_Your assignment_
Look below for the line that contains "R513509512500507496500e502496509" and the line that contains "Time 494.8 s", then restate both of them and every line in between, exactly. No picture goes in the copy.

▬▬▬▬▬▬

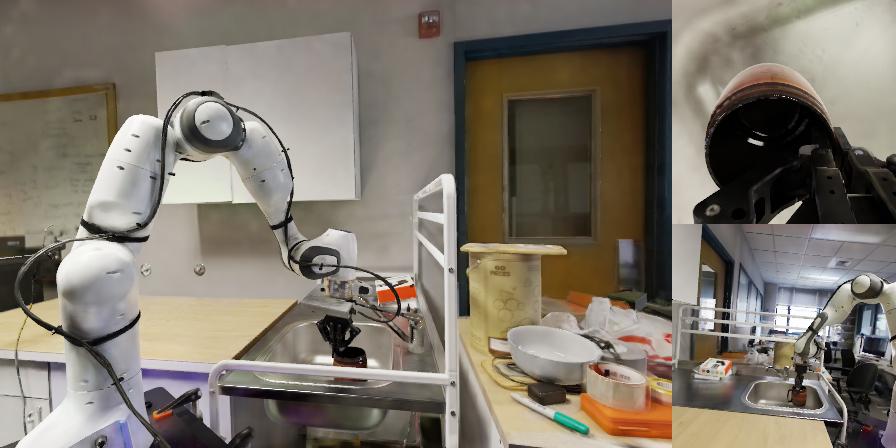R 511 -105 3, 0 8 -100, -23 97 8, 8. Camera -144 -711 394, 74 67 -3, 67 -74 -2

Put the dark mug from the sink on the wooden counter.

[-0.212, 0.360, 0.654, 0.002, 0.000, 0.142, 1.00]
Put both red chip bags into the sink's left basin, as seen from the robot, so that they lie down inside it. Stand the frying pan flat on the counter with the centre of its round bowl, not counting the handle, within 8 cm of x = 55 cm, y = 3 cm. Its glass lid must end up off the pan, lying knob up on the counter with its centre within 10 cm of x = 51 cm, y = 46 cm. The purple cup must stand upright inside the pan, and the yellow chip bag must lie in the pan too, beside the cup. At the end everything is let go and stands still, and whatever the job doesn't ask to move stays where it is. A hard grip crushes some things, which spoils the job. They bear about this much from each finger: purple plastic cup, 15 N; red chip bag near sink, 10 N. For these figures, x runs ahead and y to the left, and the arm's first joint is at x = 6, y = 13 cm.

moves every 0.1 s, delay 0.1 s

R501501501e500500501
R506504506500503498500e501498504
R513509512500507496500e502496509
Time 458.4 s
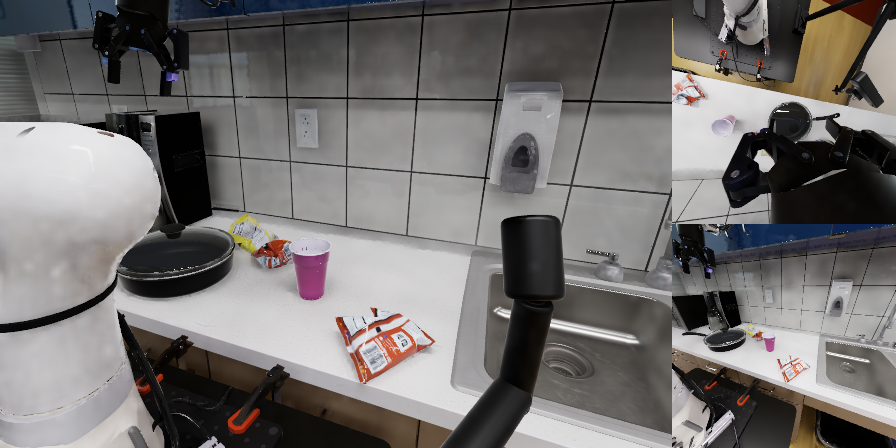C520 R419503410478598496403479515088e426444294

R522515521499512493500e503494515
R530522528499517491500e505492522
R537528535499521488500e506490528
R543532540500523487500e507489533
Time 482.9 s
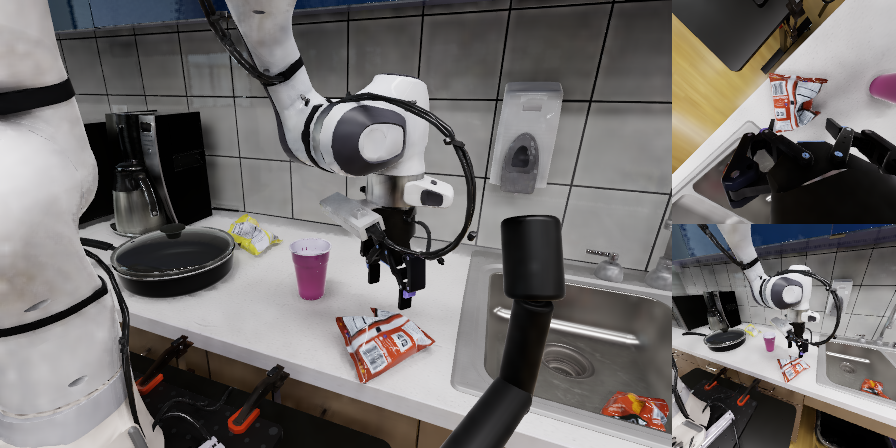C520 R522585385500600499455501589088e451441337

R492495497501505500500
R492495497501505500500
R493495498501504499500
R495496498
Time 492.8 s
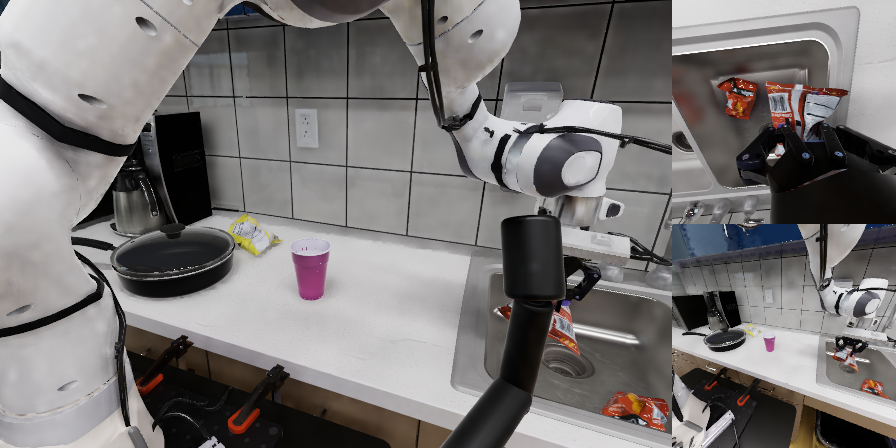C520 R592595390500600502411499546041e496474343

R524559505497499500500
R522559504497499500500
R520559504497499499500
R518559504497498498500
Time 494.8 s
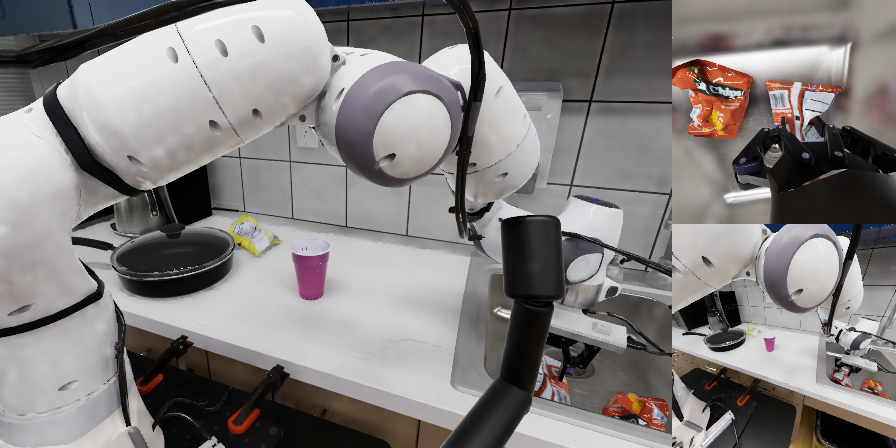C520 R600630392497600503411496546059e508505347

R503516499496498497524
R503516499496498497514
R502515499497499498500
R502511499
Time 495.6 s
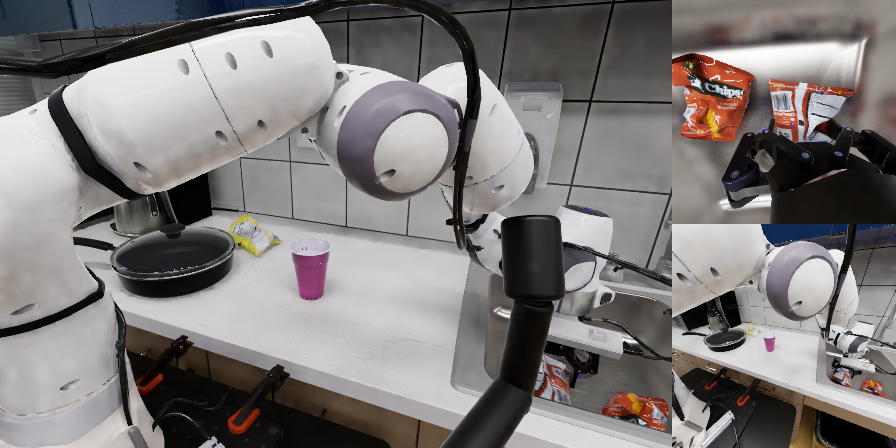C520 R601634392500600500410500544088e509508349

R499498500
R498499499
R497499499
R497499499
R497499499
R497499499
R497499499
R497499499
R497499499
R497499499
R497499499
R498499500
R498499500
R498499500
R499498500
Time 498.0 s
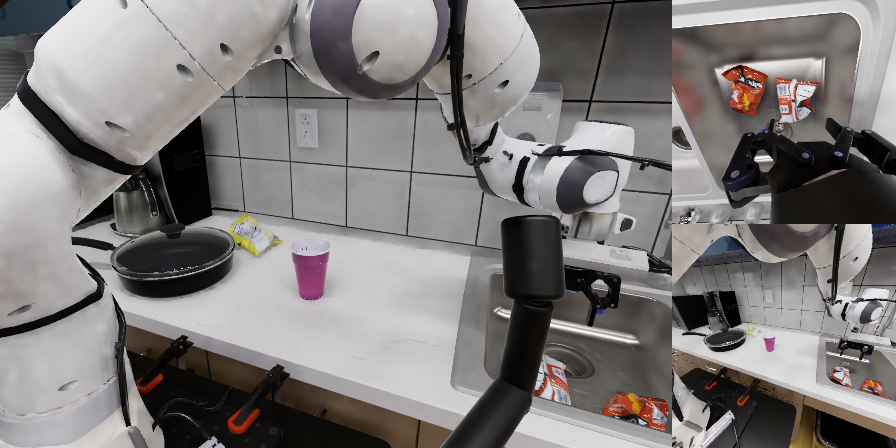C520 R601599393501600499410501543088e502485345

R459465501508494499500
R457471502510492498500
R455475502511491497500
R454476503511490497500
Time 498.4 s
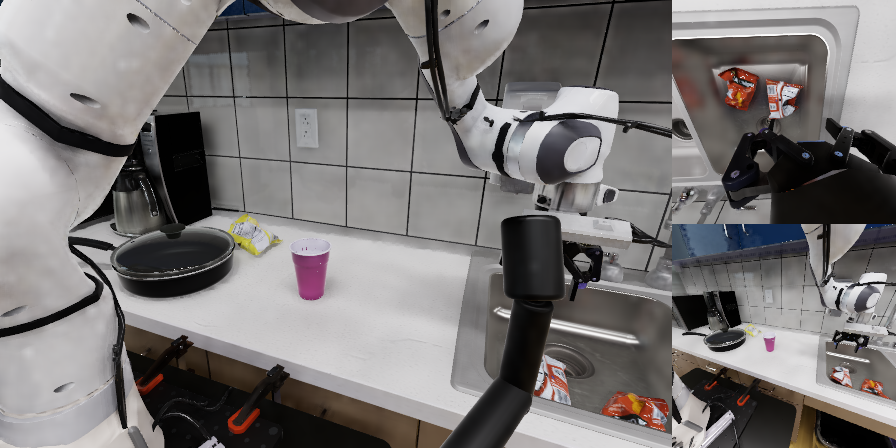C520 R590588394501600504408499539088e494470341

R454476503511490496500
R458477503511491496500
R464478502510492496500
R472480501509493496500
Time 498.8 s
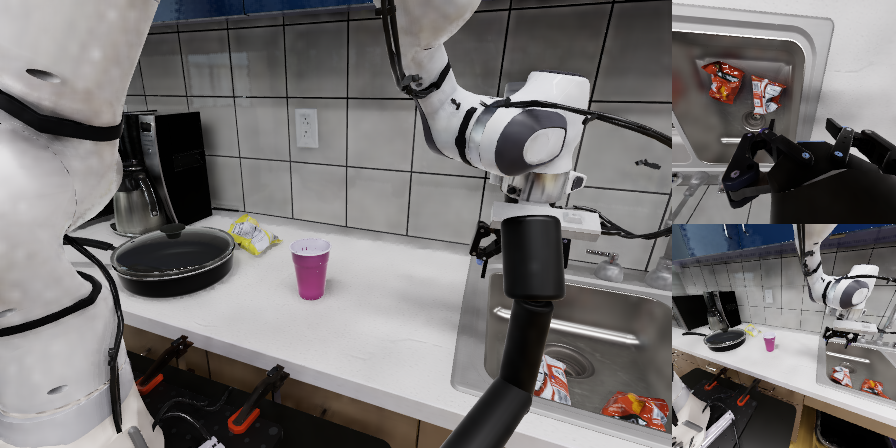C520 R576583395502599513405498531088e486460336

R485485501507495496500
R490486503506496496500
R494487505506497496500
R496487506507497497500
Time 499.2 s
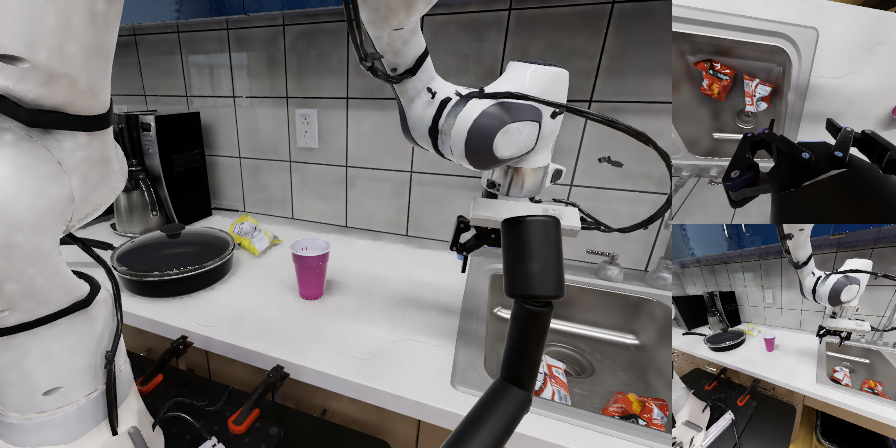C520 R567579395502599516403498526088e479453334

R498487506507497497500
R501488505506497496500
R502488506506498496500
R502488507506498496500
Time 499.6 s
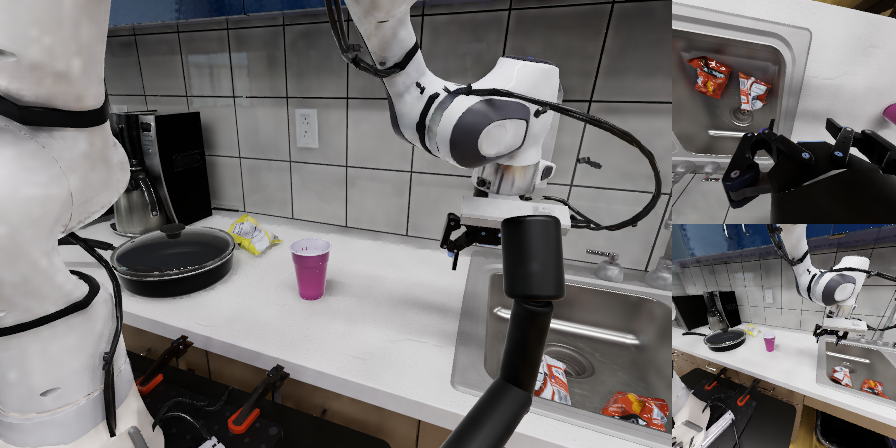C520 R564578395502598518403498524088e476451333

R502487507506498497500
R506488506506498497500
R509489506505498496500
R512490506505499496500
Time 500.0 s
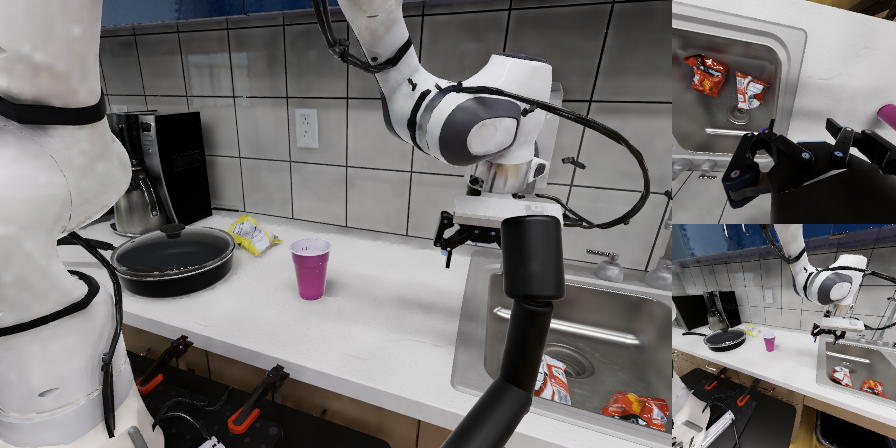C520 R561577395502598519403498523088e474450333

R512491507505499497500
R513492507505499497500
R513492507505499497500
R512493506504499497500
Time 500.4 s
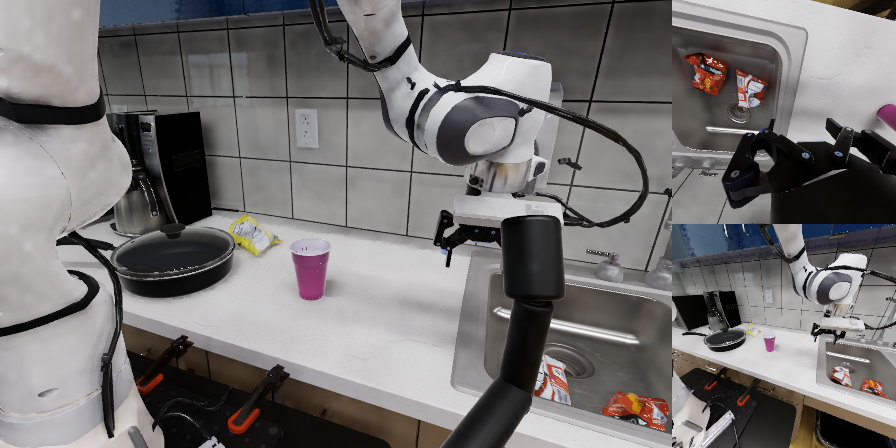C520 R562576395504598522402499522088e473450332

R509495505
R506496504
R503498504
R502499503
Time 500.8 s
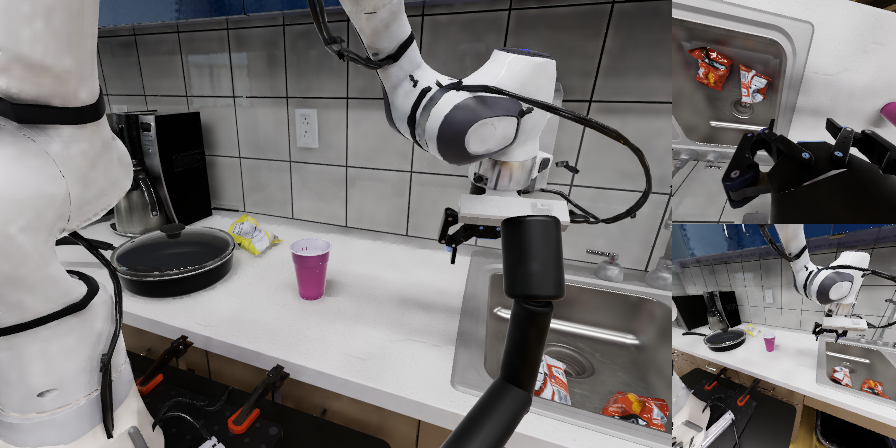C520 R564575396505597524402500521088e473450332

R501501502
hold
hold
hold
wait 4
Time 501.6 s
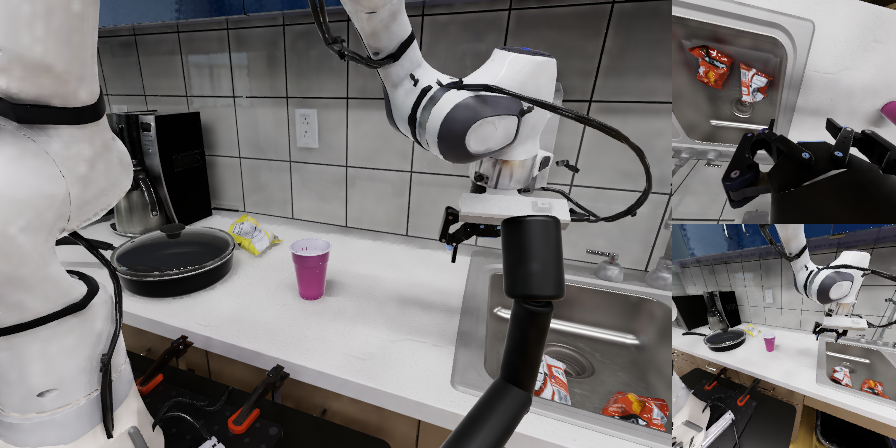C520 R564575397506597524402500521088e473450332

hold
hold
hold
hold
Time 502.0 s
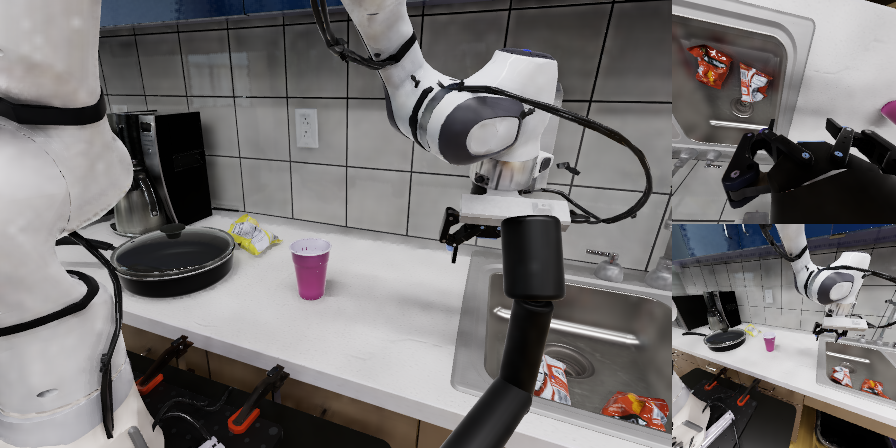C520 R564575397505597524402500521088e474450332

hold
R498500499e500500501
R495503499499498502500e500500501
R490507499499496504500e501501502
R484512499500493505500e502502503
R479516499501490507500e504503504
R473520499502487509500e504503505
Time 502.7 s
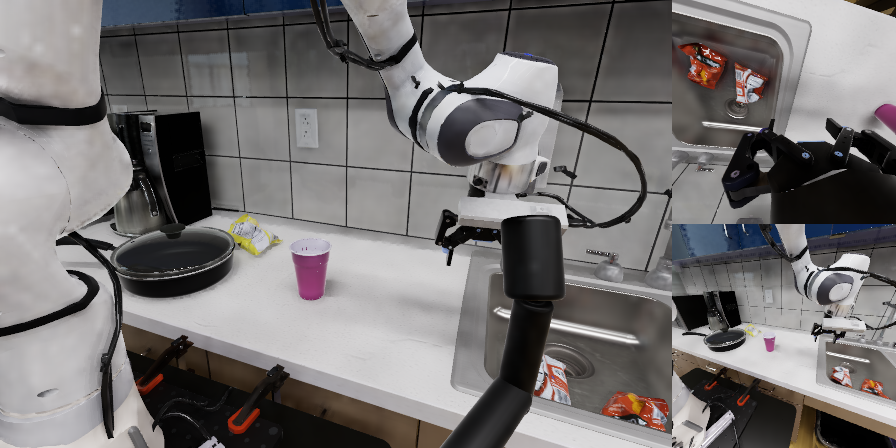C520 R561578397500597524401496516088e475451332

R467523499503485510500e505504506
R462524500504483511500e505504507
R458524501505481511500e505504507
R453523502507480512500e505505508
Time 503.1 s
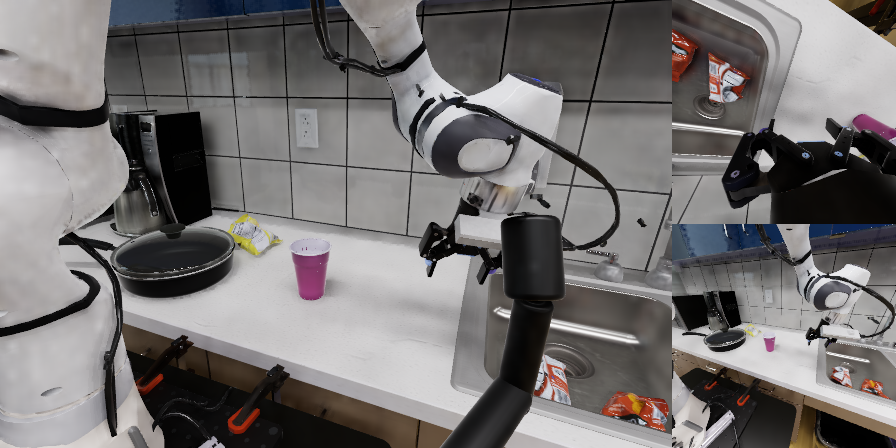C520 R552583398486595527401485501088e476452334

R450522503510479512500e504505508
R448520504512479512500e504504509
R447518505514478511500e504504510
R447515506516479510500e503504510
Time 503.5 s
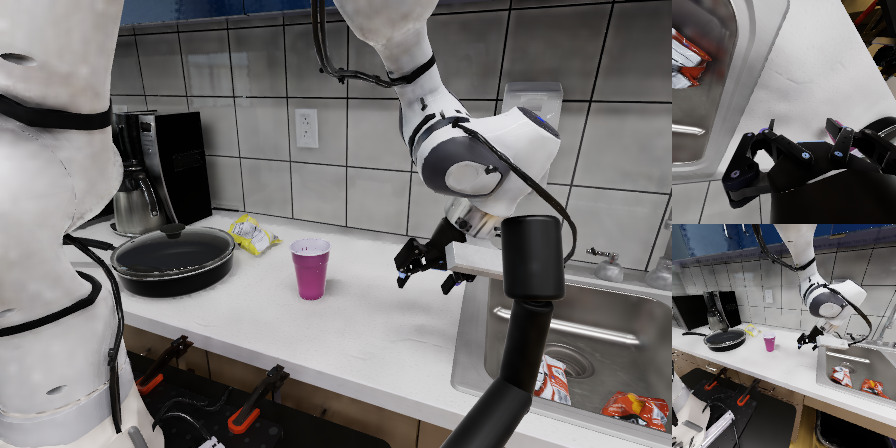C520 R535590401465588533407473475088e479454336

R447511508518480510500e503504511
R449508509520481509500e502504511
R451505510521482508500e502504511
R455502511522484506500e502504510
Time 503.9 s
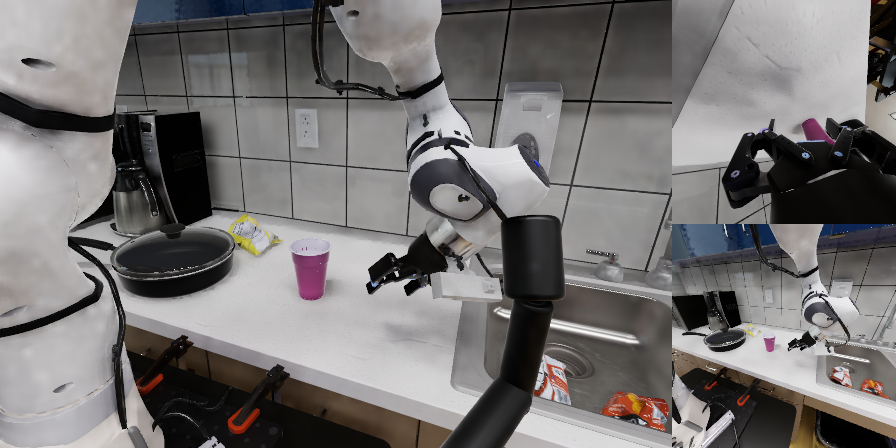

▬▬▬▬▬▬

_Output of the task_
R513509512500507496500e502496509
Time 458.4 s
C520 R419503410478598496403479515088e426444294

R522515521499512493500e503494515
R530522528499517491500e505492522
R537528535499521488500e506490528
R543532540500523487500e507489533
Time 482.9 s
C520 R522585385500600499455501589088e451441337

R492495497501505500500
R492495497501505500500
R493495498501504499500
R495496498
Time 492.8 s
C520 R592595390500600502411499546041e496474343

R524559505497499500500
R522559504497499500500
R520559504497499499500
R518559504497498498500
Time 494.8 s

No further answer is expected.